Charles Cameron (hipbone) said...

.
You know, that first comment of mine is not right.

What the Asgarda really reminded me of, right away -- particularly with that first photo -- was one of those folding covers that Annie Leibovitz does from time to time for Vanity Fair, featuring all young Hollywood posed and fraught with indecipherable significance.

And then the mythologist in me had to jump in and think of Orpheus and Euripides, of course.

*

I wonder where, between pop culture and depth psychology, these women actually live -- and I still think it would be good to see some of their poetry.

Cheryl Rofer said...

Whoah! A bunch of male reactions! So I'd better weigh in. I'd better also qualify that I don't find those reactions offensive.

I think that many of us have had a temptation to the woods - to live in nature, be strong and capable. It certainly was a big part of my childhood fantasies. I didn't go this far, but I spent a lot of time in whatever wild I could find.

And Amazons - yes! Ukraine is close to where they actually lived.

Further, Eastern Europe, including Ukraine, has a tradition, particularly from WWII, of going to the woods to survive and fight the enemy.

Those woods themselves are archetypal. I immediately recognized them as the locale I had imagined when I was reading fairy stories or Baba Yaga. Orson Scott Card used them very effectively in "Enchantment." I'm thinking of spending some time in them again soon.

Ukraine is so dysfunctional just now.
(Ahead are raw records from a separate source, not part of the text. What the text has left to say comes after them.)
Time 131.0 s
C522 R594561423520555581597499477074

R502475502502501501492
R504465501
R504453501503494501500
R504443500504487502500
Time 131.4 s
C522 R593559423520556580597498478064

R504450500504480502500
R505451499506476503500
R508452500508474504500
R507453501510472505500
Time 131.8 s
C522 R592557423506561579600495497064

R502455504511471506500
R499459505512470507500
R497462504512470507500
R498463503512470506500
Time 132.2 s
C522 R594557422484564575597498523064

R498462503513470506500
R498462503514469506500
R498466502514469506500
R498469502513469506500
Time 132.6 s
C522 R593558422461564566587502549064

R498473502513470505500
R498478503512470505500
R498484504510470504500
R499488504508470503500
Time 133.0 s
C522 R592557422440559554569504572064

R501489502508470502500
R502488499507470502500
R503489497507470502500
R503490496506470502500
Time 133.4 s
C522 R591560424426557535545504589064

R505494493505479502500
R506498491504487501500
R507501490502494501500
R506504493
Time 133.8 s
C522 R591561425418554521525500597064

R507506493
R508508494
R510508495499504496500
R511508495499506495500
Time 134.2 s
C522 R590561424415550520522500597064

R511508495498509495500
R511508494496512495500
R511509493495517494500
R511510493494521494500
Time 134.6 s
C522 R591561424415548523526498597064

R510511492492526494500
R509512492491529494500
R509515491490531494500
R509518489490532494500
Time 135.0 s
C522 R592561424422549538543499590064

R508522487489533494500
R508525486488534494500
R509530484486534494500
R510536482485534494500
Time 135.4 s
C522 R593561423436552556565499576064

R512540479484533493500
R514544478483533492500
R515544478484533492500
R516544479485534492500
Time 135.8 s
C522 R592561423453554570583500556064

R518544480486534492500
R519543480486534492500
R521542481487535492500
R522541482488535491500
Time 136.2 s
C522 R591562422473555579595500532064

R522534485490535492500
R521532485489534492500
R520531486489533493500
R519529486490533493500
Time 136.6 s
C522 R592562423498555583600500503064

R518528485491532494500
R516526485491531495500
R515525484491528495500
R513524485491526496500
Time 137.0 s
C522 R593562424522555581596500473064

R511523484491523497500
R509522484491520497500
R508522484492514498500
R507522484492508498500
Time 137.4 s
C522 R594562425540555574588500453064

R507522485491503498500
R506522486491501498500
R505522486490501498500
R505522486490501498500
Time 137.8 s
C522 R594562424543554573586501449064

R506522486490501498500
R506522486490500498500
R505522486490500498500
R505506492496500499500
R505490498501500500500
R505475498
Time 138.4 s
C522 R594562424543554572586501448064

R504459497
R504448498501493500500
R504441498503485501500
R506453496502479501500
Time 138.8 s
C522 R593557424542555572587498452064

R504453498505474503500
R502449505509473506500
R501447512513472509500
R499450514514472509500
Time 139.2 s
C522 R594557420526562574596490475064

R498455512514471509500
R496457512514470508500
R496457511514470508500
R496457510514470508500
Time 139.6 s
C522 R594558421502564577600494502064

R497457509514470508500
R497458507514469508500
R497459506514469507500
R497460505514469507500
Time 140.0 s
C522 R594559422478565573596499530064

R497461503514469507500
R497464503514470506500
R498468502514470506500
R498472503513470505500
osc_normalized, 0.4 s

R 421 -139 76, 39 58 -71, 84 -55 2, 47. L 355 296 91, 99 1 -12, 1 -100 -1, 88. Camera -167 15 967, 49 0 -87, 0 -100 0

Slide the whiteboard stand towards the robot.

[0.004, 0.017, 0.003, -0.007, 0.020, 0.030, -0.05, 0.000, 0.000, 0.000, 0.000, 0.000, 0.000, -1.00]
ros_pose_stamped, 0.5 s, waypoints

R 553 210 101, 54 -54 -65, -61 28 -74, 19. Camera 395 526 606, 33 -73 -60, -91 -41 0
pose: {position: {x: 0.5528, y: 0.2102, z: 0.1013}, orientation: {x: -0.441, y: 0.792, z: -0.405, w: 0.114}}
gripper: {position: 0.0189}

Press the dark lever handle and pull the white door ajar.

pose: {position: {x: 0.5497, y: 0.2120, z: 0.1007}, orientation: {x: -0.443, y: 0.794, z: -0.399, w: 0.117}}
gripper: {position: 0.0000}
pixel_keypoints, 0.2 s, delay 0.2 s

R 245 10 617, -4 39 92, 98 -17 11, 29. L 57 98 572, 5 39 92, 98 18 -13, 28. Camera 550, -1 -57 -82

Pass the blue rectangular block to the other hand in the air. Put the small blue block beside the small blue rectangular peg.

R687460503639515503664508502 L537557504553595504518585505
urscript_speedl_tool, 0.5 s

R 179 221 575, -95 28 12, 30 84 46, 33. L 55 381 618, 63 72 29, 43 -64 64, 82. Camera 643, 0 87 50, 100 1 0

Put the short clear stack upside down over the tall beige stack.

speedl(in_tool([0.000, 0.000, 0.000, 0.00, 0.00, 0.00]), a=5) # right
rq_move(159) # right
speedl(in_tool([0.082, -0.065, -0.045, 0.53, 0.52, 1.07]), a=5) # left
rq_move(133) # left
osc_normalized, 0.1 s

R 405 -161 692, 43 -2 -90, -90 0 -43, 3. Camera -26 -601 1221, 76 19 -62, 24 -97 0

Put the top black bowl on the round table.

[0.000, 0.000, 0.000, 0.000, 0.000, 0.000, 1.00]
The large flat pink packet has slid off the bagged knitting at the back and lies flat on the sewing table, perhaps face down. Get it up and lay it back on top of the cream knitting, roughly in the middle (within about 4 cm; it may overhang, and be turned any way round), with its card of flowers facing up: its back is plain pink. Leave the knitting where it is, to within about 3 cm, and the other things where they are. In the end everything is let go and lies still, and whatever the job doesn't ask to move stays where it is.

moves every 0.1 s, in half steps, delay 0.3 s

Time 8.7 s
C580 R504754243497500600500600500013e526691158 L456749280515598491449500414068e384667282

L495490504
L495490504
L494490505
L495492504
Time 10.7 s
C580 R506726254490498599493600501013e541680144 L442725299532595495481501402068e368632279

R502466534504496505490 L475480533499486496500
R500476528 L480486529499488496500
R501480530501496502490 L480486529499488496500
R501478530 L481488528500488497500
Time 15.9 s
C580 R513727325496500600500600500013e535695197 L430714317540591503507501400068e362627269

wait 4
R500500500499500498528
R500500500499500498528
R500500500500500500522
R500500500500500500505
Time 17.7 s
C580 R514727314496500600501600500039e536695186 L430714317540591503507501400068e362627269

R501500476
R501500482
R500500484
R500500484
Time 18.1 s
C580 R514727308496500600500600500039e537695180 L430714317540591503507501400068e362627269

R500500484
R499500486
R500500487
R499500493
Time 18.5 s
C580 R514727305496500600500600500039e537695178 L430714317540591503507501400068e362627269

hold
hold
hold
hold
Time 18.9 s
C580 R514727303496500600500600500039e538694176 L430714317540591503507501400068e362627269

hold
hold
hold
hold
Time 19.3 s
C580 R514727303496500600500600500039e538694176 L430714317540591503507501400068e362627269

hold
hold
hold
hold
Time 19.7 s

It didn't manage to complete its transformation out of the Soviet Union in the early 1990s; the "orange revolution" was a pale attempt, now clearly failed, to make that transformation. Its history is so tied to Russia's that the two may never be able to untangle.

I'm wondering whether these women are as paranoid as our militias in the northwest mountains, and to what degree their paranoia is justified.

This could turn out very badly, or the women could just move on to "real life" with a strengthening experience in their past. I hope it's the latter.

Anonymous said...

Wow, fascinating - thanks for posting this.

I see alienation in these young women, but ultimately they are a symptom of failures in governance. So I don't see them as dangerous, or a threat - more like the canary in a coalmine cliche'. The question I have is: How representative are they? If they are a vanguard for for a larger disaffection in the population I would think that bodes ill for the future.

troutsky said...

I live in a community surrounded by the "paranoid.. militias in the northwest mountains" and believe me these women are doing what most of those wanna be's can only dream of.I also think these women are way more legitimate in terms of practice and theory given their circumstances. It would not be too early for more of us to consider forming protective clans given the accelerating breakdown of government and civil society.Bravo Amazons! A model for late capitalism!

Charles Cameron (hipbone) said...

.
Curiouser and curiouser:

They have a web presence, and seem to be both the separatist forest commune portrayed above, and also a martial arts school and associated theater troupe with roots in Ukranian folk art.

http://www.youtube.com/watch?v=xbUN7zpWCJQ
http://www.youtube.com/watch?v=Kpd5l2RM_HA
http://www.youtube.com/watch?v=YEhMbRO7v0A

parvati_roma said...

Good news if they're becoming popular/trendy in Ukraine as a "cultural vanguard" - as useful counterweight, necessary because Ukrainian women have been type-cast as an "export commodity" for WAY too long!